The consultation covers ‘taxi, private-hire and bus-like services’ of self-driving vehicles, which will be allowed on UK roads can from spring 2026 in a fast-tracked pilot programme.
AFP chair Paul Hollick said that although relatively few of the organisation’s members run passenger-carrying vehicles, the consultation would still be of interest since it represented the first wave of UK driverless vehicle adoption.
He said: “The scope of the exercise is quite wide ranging, looking at what the consultation describes as the challenges and benefits of driverless vehicles. Its outcome and the subsequent trials could directly impact on whether, for example, these vehicles must always be used with a remote safety driver or allowed to operate entirely autonomously.

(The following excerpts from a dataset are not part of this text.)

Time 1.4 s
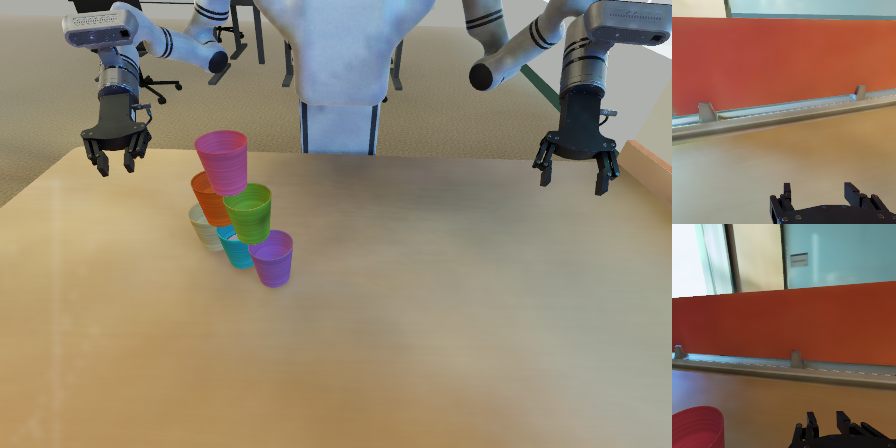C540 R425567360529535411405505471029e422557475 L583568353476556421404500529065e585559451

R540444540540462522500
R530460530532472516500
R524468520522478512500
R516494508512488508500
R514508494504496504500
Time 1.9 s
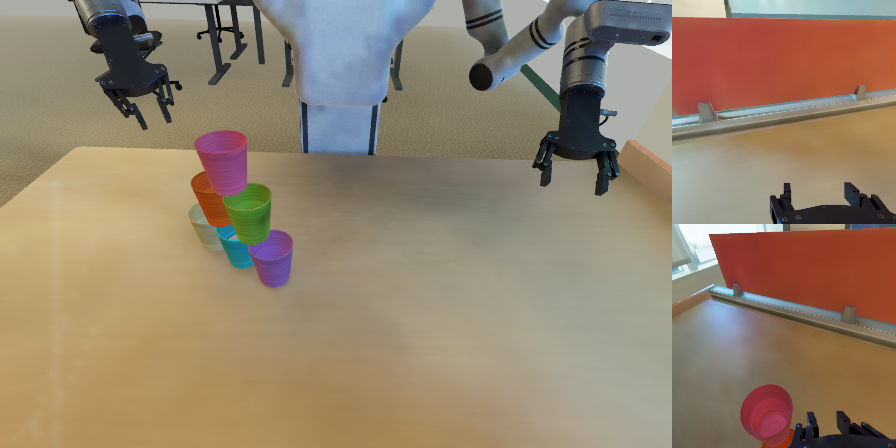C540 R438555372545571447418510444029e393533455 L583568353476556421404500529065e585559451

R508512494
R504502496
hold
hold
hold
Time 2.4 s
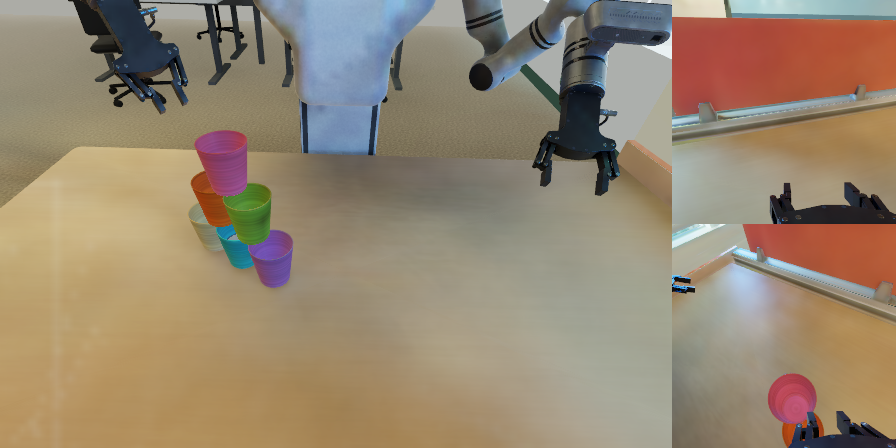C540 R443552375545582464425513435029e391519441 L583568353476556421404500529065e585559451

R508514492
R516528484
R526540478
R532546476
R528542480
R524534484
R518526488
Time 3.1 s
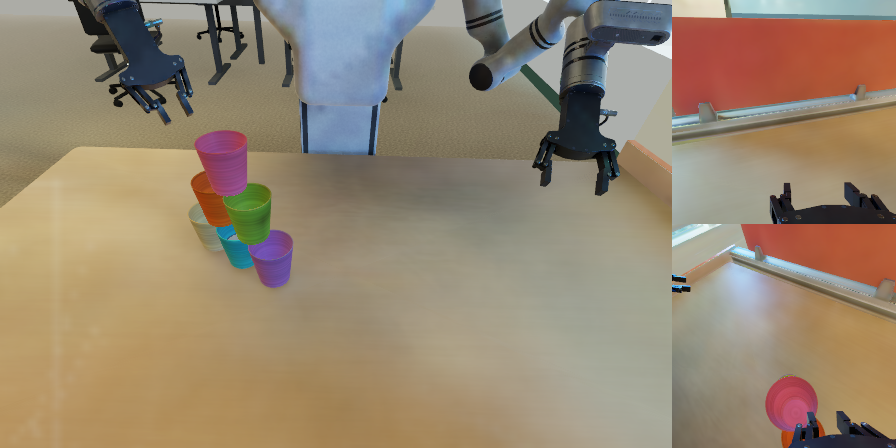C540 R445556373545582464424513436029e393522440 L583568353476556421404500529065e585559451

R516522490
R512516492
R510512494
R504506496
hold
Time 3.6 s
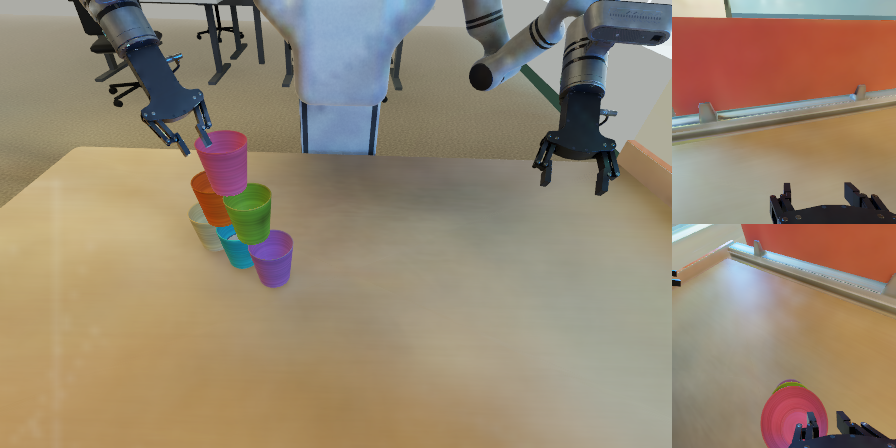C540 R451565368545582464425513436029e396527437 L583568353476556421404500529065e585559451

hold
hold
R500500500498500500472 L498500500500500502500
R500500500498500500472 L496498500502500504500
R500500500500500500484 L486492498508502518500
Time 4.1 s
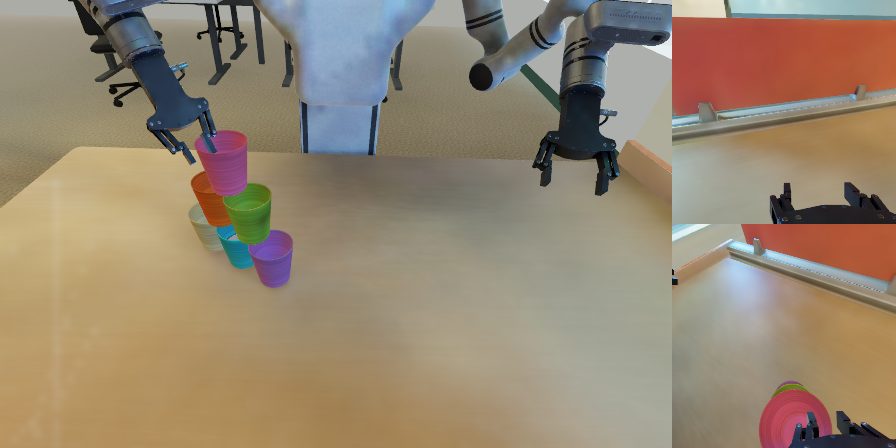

“Issues such as this will in the medium-term probably have significant ramifications for our members in both operational and risk management respects.”
Hollick said the consultation could help to establish general guidelines that affect all fleets in the future.
He said: “This is technology that has potential applications for everyone from panel van to benefit car fleets and the phase we are now entering will probably determine core expectations about safety, competence and utility. It could well define some important baselines.
“There are very big questions to be answered from a fleet risk point of view, that we may now start to see resolved. At the most fundamental level, fleets will want to know whether it is safe to put employees in driverless vehicles, how it affects the risk of injury to them and to other road users, and how their insurers will view its adoption?”